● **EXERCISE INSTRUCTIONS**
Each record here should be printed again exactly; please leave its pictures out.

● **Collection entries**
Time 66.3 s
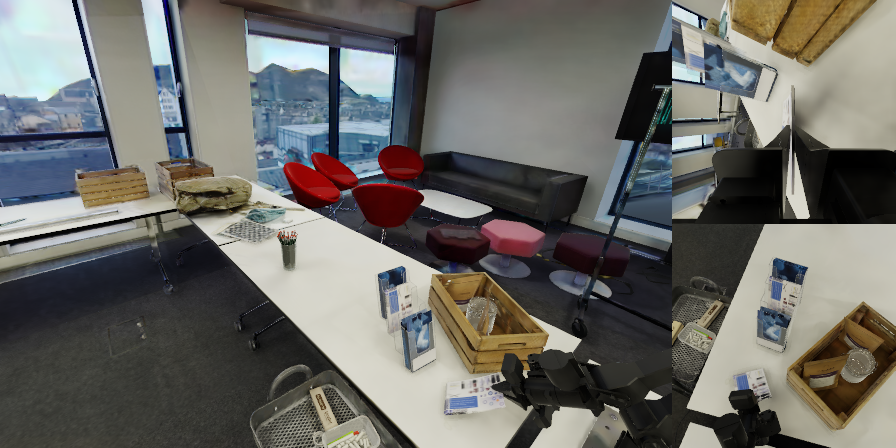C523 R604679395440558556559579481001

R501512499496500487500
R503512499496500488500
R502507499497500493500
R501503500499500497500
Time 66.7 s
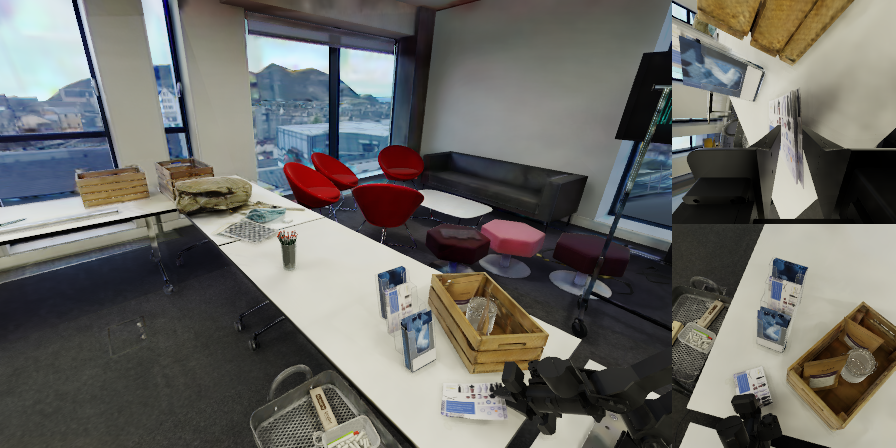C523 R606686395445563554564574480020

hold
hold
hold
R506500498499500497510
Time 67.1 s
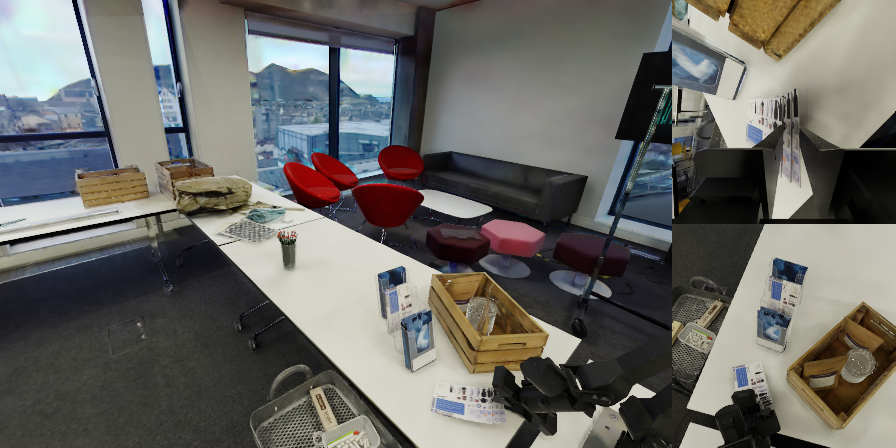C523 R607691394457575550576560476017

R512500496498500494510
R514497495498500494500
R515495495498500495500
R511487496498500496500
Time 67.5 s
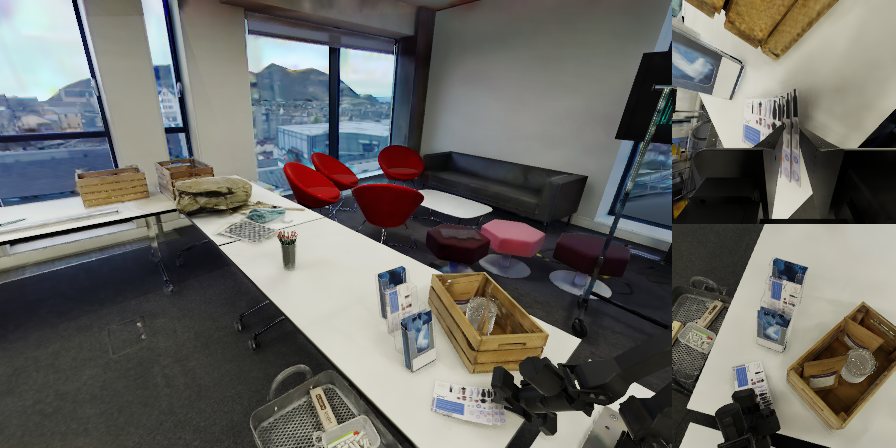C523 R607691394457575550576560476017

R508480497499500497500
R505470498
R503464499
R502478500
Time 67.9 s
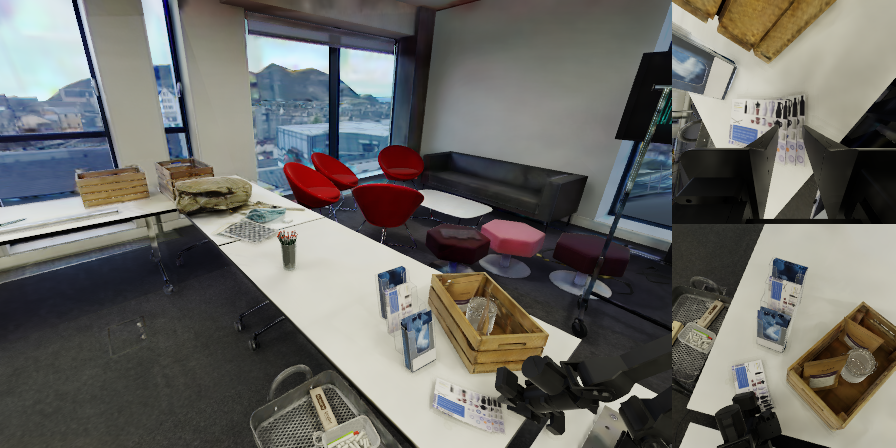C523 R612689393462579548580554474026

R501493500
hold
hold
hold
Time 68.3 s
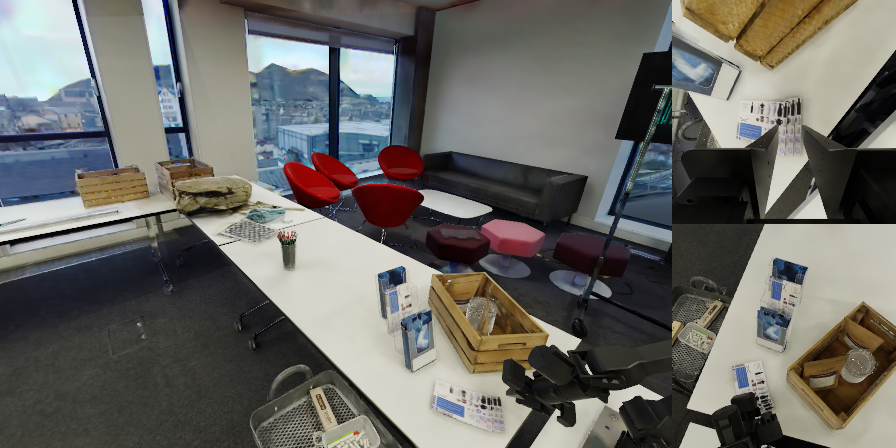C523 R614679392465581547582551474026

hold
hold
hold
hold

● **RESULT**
Time 66.3 s
C523 R604679395440558556559579481001

R501512499496500487500
R503512499496500488500
R502507499497500493500
R501503500499500497500
Time 66.7 s
C523 R606686395445563554564574480020

hold
hold
hold
R506500498499500497510
Time 67.1 s
C523 R607691394457575550576560476017

R512500496498500494510
R514497495498500494500
R515495495498500495500
R511487496498500496500
Time 67.5 s
C523 R607691394457575550576560476017

R508480497499500497500
R505470498
R503464499
R502478500
Time 67.9 s
C523 R612689393462579548580554474026

R501493500
hold
hold
hold
Time 68.3 s
C523 R614679392465581547582551474026

hold
hold
hold
hold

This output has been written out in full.